Getting on a First-Name Basis with Winter Storms
East Coast residents (outside of New England) might have been a bit underwhelmed by the blizzard-that-wasn't known as "Winter Storm Juno." While this "junior" storm has fallen short of the hyped-up expectations, it's still interesting to consider how it achieved named status in the first place.
That's because, until a few years ago, the centuries-old practice of naming storms was reserved for the summer weather season, and winter storms had to settle for identification by year. Ever hear of the Great Blizzard of 1888, which blanketed the Eastern United States with up to 70 inches of snowfall and snowdrifts that completely swallowed buildings up to three stories tall? Memorable as it was, we still aren't on a first-name basis with it.
It was The Weather Channel that decided, in 2012-2013, to christen storms even when they involve sleet and snow. When releasing the list of names for this year's winter storms, Bryan Norcross, senior hurricane specialist at The Weather Channel and compiler of the list, reiterated the reason why.
"It's simply easier to communicate about a complex storm if it has a name, which our naming program has demonstrated....Good communications benefits everyone."
(His explanation is easy to apply to all word learning. Words make it easier and more efficient to communicate about lots of things...colors, concepts, ideas...in short, everything!)
But how did Norcross and The Weather Channel come up with the names themselves? They didn't. According to NBC Montana, Latin students at Bozeman High School in Bozeman, MT supplied the initial nominations:
Erika Shupe, staff adviser for the Latin program, said this is the third time her students have helped the Weather Channel come up with the official winter storm name list. It all started as an idea by the club to incorporate more Latin into the everyday world. One student suggested winter storm names.
"The Weather Channel started naming their winter storms, and one of the first ones were Latin and Greek-based," said BHS Latin Club President Haley Roe.
From there, the students decided to come up with possible Latin winter storm names. They emailed that list to the Weather Channel and have partnered ever since.
It must be exciting for these students to have their work find such far reaching application in the world. But we're excited, too, because any activity that brings some familiarity with Greek and Latin into the world will help everyone decode English vocabulary, which often uses Greek and Latin words as the building blocks of words.
For instance, Juno is the Latin name for the Greek goddess Hera, who was associated with the new moon and thus the concept of things that are younger or smaller, bringing us to the English word junior.
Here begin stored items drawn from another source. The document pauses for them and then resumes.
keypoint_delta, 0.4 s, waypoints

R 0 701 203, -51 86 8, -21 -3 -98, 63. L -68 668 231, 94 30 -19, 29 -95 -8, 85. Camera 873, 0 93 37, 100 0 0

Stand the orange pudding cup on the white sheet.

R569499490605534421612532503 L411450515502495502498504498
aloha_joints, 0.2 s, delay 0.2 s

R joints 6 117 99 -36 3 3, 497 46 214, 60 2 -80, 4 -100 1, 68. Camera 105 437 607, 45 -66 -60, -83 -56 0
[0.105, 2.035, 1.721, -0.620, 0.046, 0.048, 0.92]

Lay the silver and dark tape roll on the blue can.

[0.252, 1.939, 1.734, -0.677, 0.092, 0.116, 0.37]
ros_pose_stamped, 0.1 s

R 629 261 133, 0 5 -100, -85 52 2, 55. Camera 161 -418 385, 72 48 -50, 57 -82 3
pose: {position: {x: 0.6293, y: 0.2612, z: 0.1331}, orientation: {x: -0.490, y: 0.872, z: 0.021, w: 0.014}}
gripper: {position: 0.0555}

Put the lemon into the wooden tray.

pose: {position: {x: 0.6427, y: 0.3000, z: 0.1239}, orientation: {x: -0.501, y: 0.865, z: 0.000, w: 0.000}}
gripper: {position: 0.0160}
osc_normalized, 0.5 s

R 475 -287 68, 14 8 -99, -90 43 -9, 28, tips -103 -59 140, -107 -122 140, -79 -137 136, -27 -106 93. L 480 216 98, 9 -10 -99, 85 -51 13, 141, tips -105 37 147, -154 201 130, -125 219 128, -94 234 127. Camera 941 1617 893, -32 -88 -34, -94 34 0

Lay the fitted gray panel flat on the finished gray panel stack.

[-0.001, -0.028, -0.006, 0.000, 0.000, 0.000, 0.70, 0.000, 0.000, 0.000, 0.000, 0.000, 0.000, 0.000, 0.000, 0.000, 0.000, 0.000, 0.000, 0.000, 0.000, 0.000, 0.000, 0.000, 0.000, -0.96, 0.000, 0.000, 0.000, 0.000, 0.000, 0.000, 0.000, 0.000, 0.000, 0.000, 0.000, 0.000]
What can you learn from the other storm names of the season? Scroll through this list and leave a comment below.
Astro (as-tro) – In Greek, it means star.
Bozeman – In honor of the Miss Shupe’s Bozeman High School Latin class, which provided the 2013-2014 list of winter storm names.
Cato (cay-to) – The name of a Roman statesman and his great-grandson, who were both known for integrity.
Damon (day-mon) – From Greek mythology; known for his loyalty.
Eris (air-is) – From Greek mythology; the goddess of discord.
Frona (froh-na) – Greek, short for Sofronia; related to the word for wise.
Gorgon (gore-gon) – From Greek mythology, one of three monsters; serpentine humanoids.
Hektor (hek-tor) – From Greek mythology, the Trojan champion who was killed by Achilles.
Iola (eye-oh-la) – From Greek mythology, a variant spelling of Iolë, a beautiful woman who Hercules wanted to marry, but could not.
Juno (joo-no) – From Roman mythology, a goddess who looked after the women of Rome.
Kari (care-ey) – A Finnish name derived from the Greek name Makarios from old-Greek meaning blessed or happy.
Linus (ly-nus) – From Greek Mythology, a son of Apollo known as a great musician.
Marcus (mar-cuss) – An Ancient Roman name referring to Mars, the god of war.
Neptune (nep-toon) – From Roman mythology, the god of the sea.
Octavia (ok-tay-vee-a) – The sister of the first Roman Emperor, Augustus, who was also known as Octavian.
Pandora (pan-door-a) – From Greek mythology, the first human woman created by the gods.
Quantum (kwan-tom) – From the Latin word quantus, meaning how much.
Remus (ree-mus) – From Roman mythology, one of the founding brothers of Rome, along with Romulus.
Sparta (spar-ta) – Prominent Greek city that was the principal enemy of Athens during the Peloponnesian War.
Thor (thor) – From Scandinavian mythology, god of thunder and rain.
Ultima (uhl-tee-ma) – From Latin, feminine version of ultimus meaning last, furthest, final.
Venus – From Roman mythology, the goddess of love.
Xander (zan-der) – Dutch form of Latin name, Alexandrus.
Yuli (you-lee) – Basque for the Latin name, Julius.
Zelus (zell-us) – From Greek mythology, personifies dedication, envy, jealousy, and zeal.
[The W storm will be determined by a Weather Channel poll. Of the contenders, Warren, Wilda, Willie, Woden, and Wolf, Wolf has a clear lead with 44 percent of the votes, 21 percentage points ahead of the nearest contender, Willie.]